В такой тяжелой для него обстановке Руссо считает своей неотложной задачей защитить себя от клеветников, правдиво рассказать обо всем, что происходило с ним до сих пор. Психологические предпосылки этого решения существенны не менее, чем социальные и политические. В Руссо 60-х гг. прежняя воинственность сочетается с настроением разочарования, усталости, меланхолии; живой интерес к проекту политического строя на Корсике (1765), в Польше (1767) - с равнодушием ко всему на свете. В одном из его писем содержатся полные горечи слова: «Мое существование сосредоточено лишь в моей памяти, я живу теперь только прошлым». Противоречивое состояние духа отражено и в самой «Исповеди»: с одной стороны, Руссо пишет ее как бы в утешение самому себе; с другой стороны, она - и средство самореабилитации, и оружие в борьбе с тем же прогнившим обществом, против которого были направлены его философские и политические трактаты. Руссо вложил в свою «Исповедь» глубокую страсть и тонкий лиризм. К тому моменту, когда в Мотье-Травер ослепленная яростью толпа закидала его камнями (1765), а протестанты Женевы и Берна изгнали его с острова Сен-Пьер, Руссо заканчивал работу над воспоминаниями о детстве и юности. В конце 1766 г. первая половина «Исповеди» была в основном готова.
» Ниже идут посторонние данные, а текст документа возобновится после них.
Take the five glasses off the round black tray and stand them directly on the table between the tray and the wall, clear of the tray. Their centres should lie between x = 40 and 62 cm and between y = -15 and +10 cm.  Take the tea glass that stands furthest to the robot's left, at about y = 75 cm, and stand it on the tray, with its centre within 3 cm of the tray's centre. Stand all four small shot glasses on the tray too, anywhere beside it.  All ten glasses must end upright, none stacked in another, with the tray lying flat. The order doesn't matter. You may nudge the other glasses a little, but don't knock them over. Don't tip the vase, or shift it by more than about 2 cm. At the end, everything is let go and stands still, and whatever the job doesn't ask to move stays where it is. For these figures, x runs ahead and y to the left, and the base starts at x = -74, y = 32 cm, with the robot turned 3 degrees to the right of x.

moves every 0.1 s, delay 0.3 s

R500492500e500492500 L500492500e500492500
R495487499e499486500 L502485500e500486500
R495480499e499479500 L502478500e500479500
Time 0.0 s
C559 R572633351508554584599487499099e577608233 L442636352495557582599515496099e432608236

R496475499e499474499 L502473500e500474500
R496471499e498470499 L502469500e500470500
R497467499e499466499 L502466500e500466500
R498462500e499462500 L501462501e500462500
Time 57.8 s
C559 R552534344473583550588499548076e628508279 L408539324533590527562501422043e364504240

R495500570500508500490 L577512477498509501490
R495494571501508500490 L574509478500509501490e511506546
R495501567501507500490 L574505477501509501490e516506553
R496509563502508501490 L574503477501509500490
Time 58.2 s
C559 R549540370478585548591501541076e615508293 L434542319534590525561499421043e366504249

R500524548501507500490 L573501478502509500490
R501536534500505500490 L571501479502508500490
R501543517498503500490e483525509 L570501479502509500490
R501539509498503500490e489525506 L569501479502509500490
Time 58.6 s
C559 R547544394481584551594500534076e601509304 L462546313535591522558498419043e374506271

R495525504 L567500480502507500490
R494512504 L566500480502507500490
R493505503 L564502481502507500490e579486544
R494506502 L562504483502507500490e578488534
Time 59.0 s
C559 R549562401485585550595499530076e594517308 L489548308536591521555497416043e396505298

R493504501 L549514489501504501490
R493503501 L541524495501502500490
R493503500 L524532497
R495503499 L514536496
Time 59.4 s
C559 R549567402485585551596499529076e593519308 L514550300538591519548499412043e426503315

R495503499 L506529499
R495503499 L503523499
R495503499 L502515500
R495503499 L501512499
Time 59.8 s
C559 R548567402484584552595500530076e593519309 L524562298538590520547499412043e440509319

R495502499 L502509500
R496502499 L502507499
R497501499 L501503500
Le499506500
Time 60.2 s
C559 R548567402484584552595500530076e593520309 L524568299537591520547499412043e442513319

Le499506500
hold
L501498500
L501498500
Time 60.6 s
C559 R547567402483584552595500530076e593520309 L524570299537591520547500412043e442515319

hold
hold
В январе 1766 г. Руссо находился в Лондоне, приглашенный туда философом Юмом. С марта он жил в Вуттоне, где продолжал дорабатывать черновые наброски «Исповеди». Творческий подъем Руссо вскоре уступил место упадку сил, приступу подозрительности и беспокойства. Охваченному манией преследования Руссо и в Англии мерещились враги, которые будто бы замышляли против него заговоры. Руссо проявлял страх не только за себя, но и за рукопись «Исповеди»; он тщательно прятал ее от глаз посторонних. В мае 1767 г. Руссо снова во Франции. Здесь его приютил у себя Мирабо, затем герцог Конти, предоставивший ему замок Триэ, близ Жизора, где Руссо скрывался под именем Рену. Теперь, хотя и совсем без средств к существованию, Руссо находит в себе силы и желание продолжать работу над «Исповедью».